Bucaria Michelle 4
4 · Jamf Holding Corp. · Filed Feb 3, 2026
Research Summary
AI-generated summary of this filing
Jamf (JAMF) CPO Michelle Bucaria Sells 257,473 Shares
What Happened
Michelle Bucaria, Jamf’s Chief Product Officer, reported a disposition of 257,473 shares on 2026-01-30 as part of the company's merger. Each share was converted into $13.05 in cash, resulting in proceeds of $3,360,023. The transaction is coded as a disposition to the issuer (merger cash-out), not an open-market sale.
Key Details
- Transaction date: 2026-01-30; Form 4 filed 2026-02-03 (appears outside the standard 2-business-day Form 4 reporting window).
- Price per share: $13.05; Total value: $3,360,023.
- Shares reported disposed: 257,473 (this total includes 230,225 unvested restricted stock units (Company RSUs)).

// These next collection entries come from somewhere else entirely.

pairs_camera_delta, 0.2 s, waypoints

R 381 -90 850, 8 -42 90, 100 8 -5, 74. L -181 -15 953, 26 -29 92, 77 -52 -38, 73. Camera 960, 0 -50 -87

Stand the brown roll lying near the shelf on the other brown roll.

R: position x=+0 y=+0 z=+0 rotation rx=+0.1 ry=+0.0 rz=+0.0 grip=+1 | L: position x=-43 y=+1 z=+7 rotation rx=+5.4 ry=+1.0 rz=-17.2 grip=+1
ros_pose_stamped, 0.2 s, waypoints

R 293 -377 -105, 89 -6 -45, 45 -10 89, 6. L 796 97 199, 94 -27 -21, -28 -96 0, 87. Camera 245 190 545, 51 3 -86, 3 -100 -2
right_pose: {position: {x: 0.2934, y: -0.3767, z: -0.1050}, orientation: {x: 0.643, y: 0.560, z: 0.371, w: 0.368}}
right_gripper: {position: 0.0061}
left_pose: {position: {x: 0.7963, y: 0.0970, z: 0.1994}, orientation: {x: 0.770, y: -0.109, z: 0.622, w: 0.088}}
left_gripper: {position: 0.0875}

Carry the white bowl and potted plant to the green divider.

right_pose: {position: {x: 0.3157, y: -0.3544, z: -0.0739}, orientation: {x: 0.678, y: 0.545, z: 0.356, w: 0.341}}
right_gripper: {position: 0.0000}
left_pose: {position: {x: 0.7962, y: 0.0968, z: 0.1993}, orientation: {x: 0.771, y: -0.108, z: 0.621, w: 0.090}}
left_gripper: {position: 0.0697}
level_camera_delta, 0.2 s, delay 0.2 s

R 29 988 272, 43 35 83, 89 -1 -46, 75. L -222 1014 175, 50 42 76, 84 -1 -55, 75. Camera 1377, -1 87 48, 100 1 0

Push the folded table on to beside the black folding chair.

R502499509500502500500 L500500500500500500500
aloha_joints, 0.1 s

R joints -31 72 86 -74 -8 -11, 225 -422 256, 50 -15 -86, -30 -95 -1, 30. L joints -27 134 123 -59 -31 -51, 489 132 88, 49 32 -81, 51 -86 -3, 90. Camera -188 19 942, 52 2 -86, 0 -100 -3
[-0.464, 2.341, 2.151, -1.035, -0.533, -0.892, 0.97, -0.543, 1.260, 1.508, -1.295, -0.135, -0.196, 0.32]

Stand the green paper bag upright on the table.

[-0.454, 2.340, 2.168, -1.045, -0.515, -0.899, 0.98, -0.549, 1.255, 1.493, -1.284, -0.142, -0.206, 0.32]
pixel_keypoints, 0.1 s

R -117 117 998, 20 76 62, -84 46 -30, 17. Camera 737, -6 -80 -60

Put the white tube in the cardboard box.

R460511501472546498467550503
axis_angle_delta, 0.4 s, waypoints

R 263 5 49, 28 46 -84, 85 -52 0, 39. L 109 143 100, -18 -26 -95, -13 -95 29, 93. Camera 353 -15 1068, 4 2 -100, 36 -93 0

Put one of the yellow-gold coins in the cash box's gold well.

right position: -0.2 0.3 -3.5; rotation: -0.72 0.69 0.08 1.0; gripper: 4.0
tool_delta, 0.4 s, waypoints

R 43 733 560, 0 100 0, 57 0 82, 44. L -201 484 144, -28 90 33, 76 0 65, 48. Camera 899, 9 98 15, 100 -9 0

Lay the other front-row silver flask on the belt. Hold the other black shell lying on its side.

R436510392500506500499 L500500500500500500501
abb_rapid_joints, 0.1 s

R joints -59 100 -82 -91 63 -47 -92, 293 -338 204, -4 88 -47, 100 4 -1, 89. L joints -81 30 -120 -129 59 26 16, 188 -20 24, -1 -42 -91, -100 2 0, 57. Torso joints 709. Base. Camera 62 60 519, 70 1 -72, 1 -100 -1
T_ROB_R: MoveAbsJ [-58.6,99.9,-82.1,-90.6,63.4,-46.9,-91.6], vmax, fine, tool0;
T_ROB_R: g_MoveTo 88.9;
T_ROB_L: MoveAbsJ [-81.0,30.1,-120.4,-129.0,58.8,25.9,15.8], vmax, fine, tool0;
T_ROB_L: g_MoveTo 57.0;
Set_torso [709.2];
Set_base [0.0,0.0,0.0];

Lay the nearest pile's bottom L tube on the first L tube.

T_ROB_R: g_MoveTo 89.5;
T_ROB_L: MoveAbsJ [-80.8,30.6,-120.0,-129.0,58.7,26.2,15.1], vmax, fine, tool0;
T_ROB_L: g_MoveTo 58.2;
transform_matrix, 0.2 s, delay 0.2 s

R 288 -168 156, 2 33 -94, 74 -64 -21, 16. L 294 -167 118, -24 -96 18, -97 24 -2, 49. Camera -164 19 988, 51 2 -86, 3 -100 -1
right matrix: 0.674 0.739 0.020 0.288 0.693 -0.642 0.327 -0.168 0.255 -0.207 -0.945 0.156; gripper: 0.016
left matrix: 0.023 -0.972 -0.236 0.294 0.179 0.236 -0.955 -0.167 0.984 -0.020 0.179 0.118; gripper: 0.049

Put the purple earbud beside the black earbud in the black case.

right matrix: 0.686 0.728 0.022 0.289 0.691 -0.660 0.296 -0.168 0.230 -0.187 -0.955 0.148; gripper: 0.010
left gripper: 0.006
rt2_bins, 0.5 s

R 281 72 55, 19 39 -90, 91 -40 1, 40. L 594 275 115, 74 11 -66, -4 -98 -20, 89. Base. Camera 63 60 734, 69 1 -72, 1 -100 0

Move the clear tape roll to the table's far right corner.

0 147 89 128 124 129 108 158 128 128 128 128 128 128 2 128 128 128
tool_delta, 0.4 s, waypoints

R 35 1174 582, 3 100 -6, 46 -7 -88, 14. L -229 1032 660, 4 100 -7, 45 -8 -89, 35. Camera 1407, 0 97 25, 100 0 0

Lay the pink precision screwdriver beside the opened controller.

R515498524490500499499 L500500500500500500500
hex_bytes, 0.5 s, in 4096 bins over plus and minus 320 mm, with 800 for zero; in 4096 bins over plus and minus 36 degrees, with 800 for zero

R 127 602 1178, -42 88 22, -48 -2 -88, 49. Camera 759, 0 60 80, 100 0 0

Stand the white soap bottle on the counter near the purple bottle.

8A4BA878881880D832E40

- The RSUs were cancelled and converted into Converted Cash Awards (cash right equal to Per Share Price × RSU shares). Converted Cash Awards will vest and be payable when the original RSUs would have vested, subject to Bucaria’s continued service and applicable tax withholding.
- Filing does not specify remaining common-stock ownership after the conversion; the reported shares were cancelled and converted into cash at the merger effective time.
Context
This was a merger-related disposition: outstanding Jamf common shares (including some unvested RSUs) were automatically converted into a cash payment of $13.05 per share at the merger’s effective time. Such corporate-merger conversions are routine corporate actions and differ from voluntary insider open-market sales.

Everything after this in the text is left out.